The underlying drivers of these restrictions merit careful examination for Malaysian and Southeast Asian policymakers. Water consumption emerges as a critical concern wherever data centres concentrate, as these facilities require enormous cooling capacity; electricity strain represents perhaps the more immediately visible problem, as grids face unprecedented demand spikes; land scarcity particularly affects densely populated regions; and community impacts encompassing noise, aesthetic degradation, and property value fluctuations generate political pressure that elected officials cannot easily ignore. Several jurisdictions have discovered that their power systems, designed and built for twentieth-century demand patterns, lack the capacity to accommodate twenty-first-century data infrastructure without substantial upgrades—upgrades that may require years and billions in investment.
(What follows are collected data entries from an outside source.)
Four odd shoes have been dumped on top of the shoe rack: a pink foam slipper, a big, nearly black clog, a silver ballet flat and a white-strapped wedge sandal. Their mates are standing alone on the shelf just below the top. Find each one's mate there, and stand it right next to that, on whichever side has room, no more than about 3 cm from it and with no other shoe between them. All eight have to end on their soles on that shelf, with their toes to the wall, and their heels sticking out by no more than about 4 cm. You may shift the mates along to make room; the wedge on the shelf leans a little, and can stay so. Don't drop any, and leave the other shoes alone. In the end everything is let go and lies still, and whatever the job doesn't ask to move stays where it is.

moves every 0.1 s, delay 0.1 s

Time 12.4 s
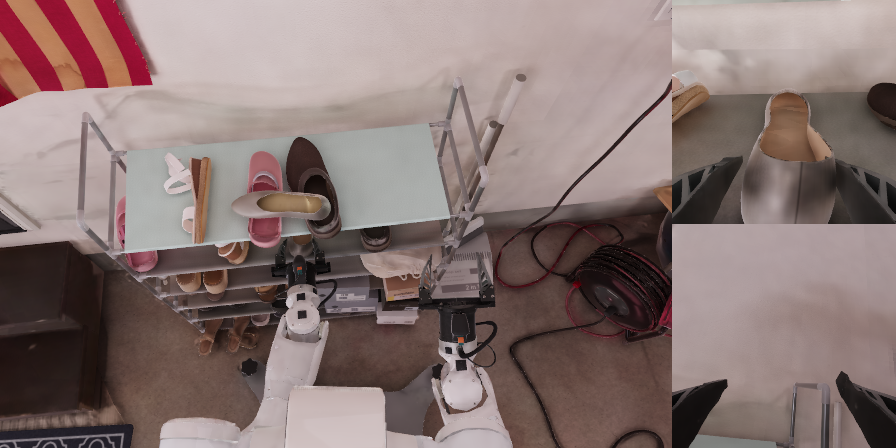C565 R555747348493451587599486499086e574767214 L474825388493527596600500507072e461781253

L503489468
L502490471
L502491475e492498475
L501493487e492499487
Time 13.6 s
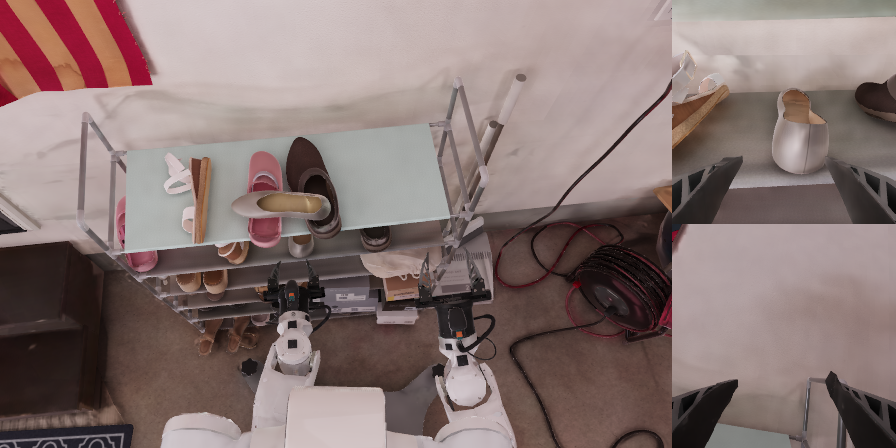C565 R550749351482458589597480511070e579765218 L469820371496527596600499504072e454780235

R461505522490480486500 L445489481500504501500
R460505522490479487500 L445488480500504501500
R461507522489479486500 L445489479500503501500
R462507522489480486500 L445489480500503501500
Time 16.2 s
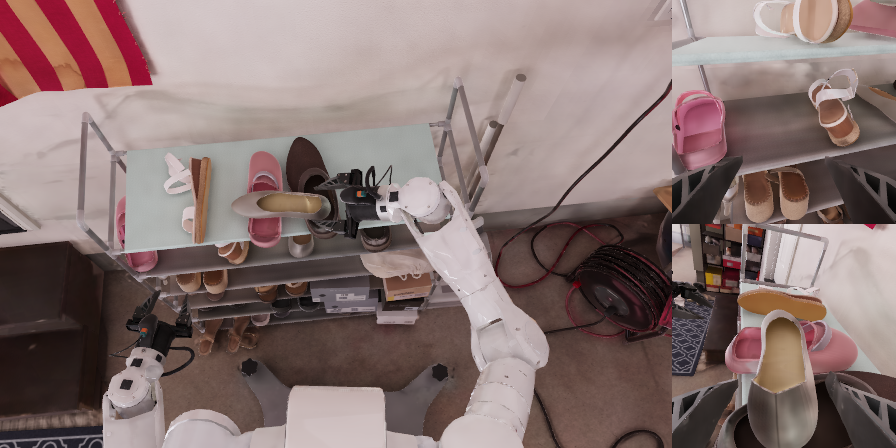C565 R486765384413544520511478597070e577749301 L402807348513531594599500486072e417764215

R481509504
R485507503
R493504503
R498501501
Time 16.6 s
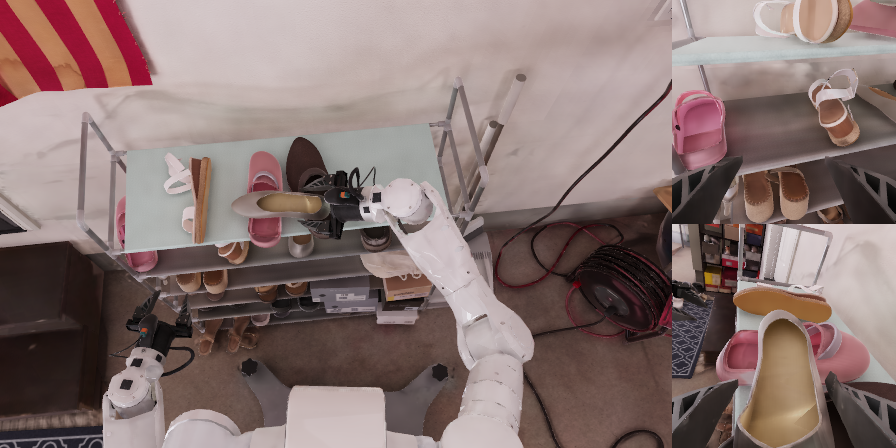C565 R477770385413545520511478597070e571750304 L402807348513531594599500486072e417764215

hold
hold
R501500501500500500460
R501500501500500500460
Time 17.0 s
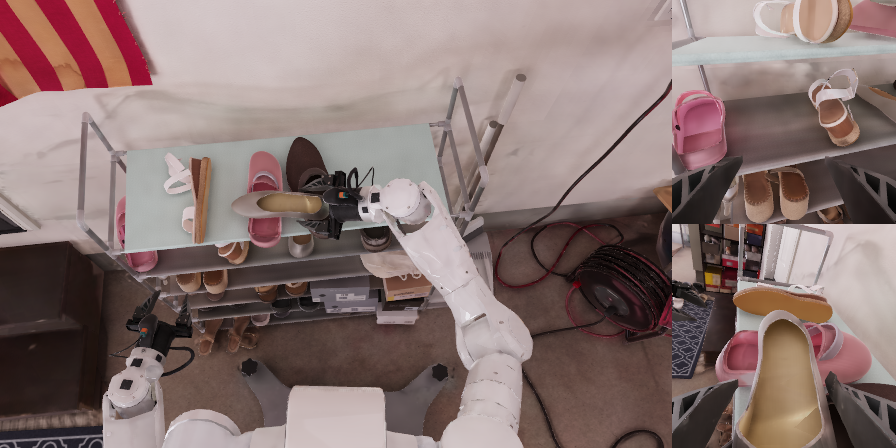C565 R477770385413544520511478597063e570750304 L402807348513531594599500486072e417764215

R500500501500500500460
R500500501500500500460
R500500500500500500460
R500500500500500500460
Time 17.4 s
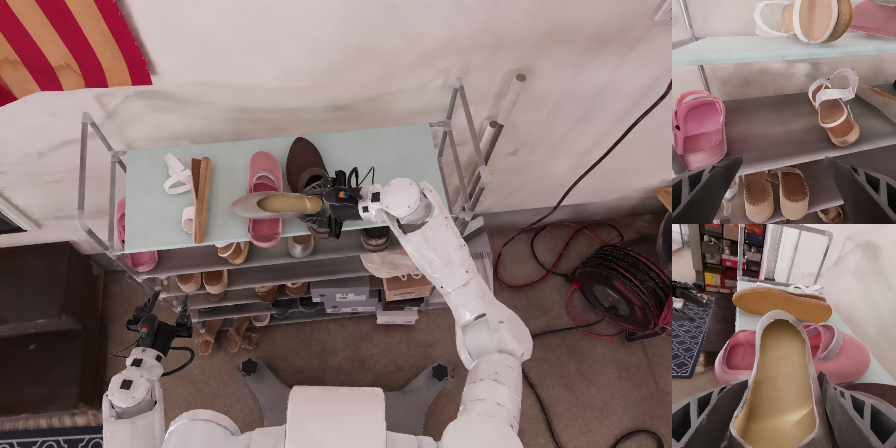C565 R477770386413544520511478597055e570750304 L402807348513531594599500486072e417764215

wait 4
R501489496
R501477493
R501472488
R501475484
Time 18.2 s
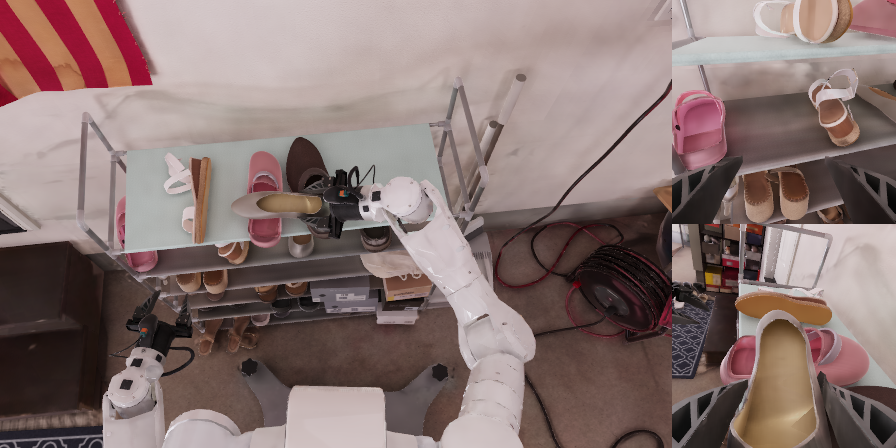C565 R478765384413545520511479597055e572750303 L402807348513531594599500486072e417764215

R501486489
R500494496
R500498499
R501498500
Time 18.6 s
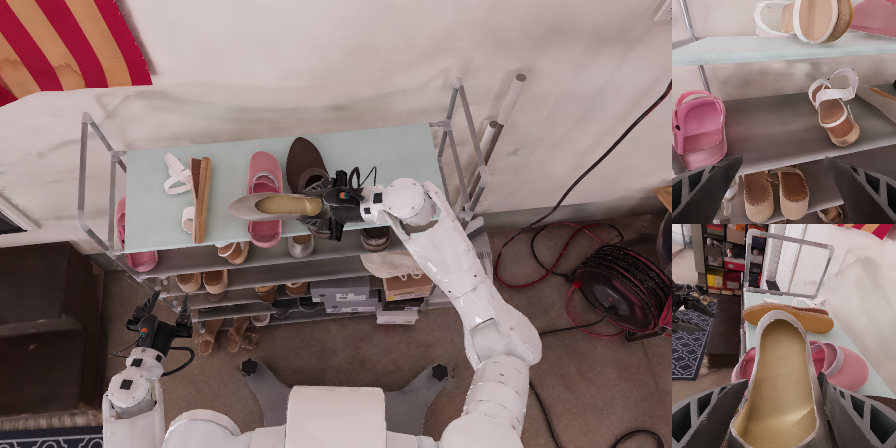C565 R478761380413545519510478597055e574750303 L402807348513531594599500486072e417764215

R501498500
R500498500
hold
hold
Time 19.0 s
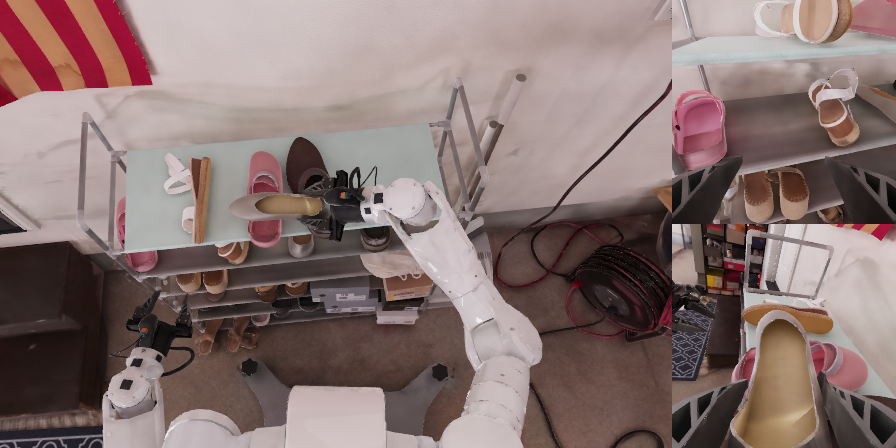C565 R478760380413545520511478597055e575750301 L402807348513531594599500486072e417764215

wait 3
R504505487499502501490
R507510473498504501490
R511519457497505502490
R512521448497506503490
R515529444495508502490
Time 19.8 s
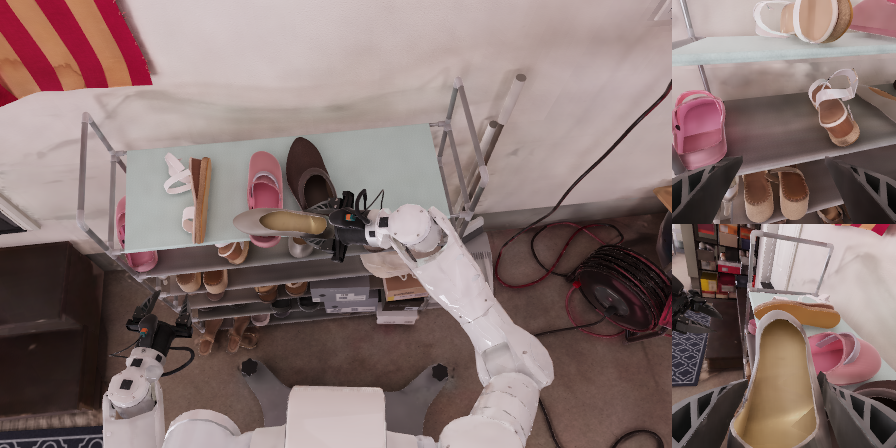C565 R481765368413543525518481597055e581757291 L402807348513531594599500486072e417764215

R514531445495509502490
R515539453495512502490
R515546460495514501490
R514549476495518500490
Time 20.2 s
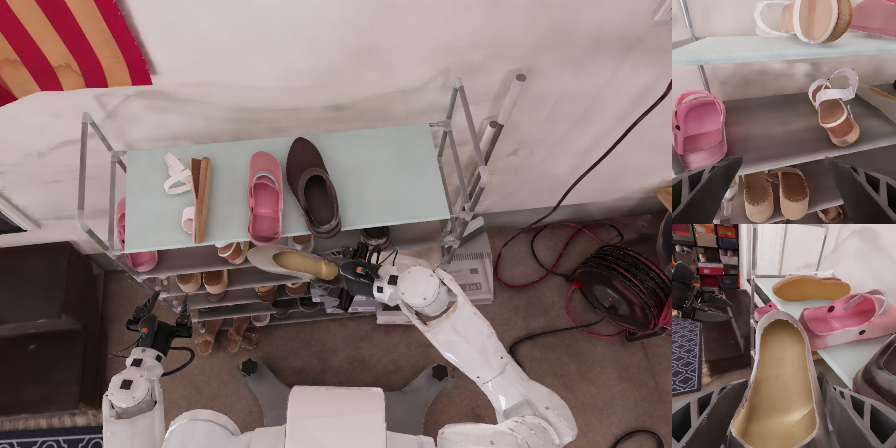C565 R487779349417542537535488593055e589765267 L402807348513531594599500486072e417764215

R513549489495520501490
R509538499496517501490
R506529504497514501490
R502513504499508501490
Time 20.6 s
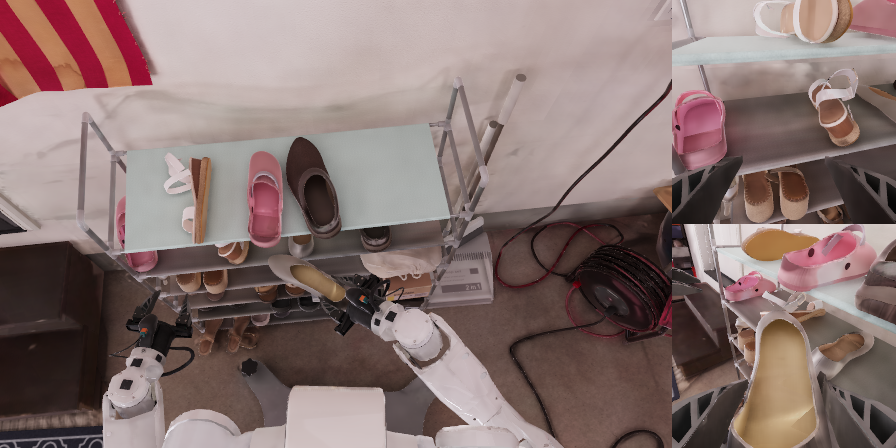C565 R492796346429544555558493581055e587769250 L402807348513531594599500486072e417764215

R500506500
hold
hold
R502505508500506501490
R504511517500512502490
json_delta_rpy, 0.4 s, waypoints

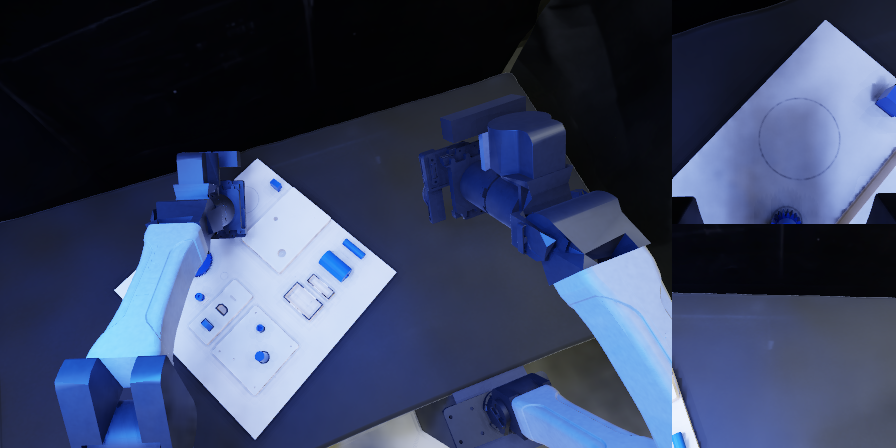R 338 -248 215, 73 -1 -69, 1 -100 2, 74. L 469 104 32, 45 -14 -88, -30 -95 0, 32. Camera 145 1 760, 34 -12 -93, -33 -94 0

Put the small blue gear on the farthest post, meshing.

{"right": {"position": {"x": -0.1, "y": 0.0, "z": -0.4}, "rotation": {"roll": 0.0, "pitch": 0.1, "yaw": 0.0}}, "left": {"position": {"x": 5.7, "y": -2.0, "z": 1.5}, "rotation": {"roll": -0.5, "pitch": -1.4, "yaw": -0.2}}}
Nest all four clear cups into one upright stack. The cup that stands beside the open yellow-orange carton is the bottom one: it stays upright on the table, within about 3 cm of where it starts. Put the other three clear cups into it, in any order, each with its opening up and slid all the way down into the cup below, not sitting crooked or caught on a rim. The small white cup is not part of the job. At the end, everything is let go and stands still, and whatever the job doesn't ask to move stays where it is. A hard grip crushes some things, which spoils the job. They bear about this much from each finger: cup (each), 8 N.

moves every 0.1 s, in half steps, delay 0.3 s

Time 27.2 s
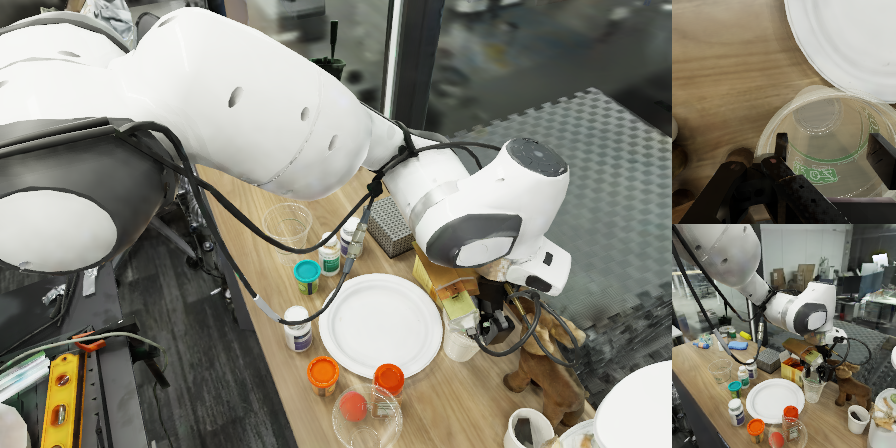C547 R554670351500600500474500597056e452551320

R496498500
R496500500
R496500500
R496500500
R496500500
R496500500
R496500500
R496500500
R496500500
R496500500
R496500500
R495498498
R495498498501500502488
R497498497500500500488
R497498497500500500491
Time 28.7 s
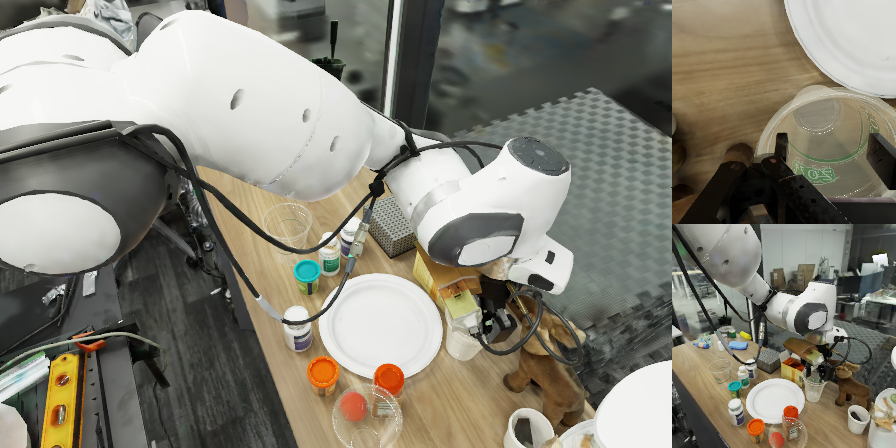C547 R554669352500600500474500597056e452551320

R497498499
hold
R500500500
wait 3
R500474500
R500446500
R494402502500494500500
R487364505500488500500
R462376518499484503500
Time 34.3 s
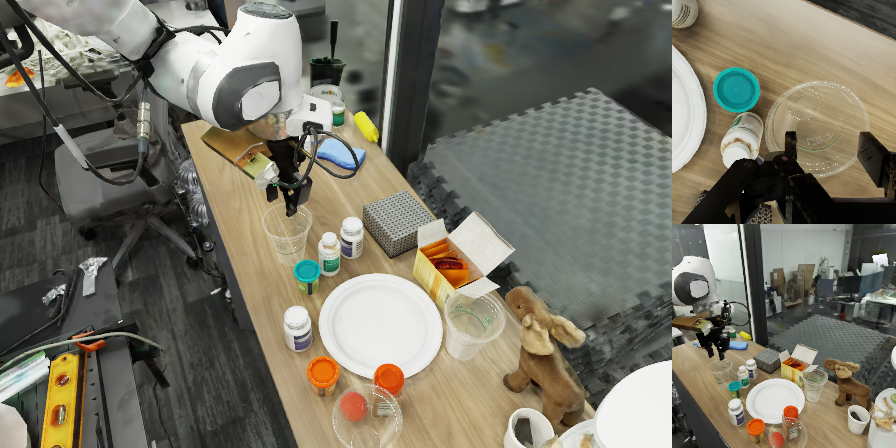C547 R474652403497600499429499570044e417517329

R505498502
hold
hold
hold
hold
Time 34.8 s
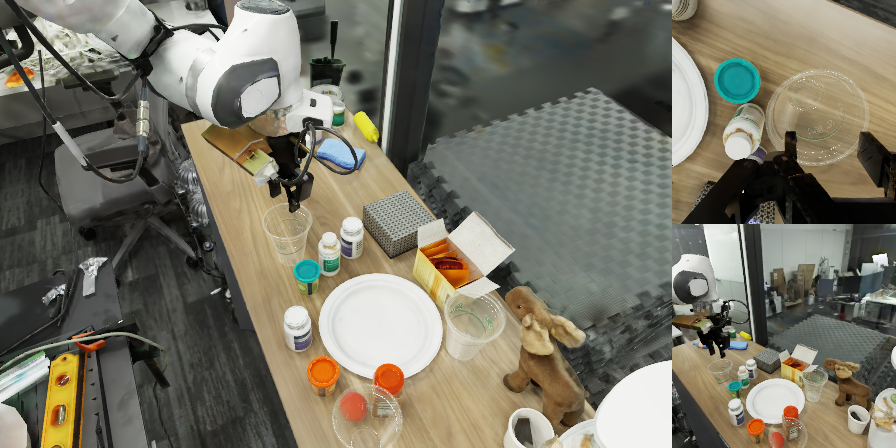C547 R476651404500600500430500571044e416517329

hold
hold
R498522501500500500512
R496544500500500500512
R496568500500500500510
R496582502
For Southeast Asia, these international precedents carry substantial implications as the region positions itself as an alternative data centre hub. Countries seeking to attract investment in data infrastructure must grapple with the reality that local communities increasingly expect rigorous environmental assessment, and that grid operators have legitimate technical concerns about capacity. The restrictions emerging globally are not primarily ideological opposition to technology but rather pragmatic recognition that data centres impose real costs that cannot be indefinitely socialised across local populations. Malaysia, Singapore, Thailand, and other regional economies would benefit from proactive engagement with these questions rather than reactive scrambling to accommodate constraints once they become acute.
The global data centre debate also reflects deeper tensions about who bears the costs of technological progress. Data centre workers and surrounding communities experience tangible burdens while the economic benefits accrue disproportionately to technology companies and distant shareholders. As governments worldwide wrestle with these allocation questions, they are essentially asking whether contemporary regulatory frameworks adequately capture and measure the true costs of digital infrastructure, or whether previous assessments systematically underestimated environmental and social impacts. The answer increasingly appears to be the latter, with authorities now recalibrating their approach to demand that data centre operators internalise costs they previously externalised.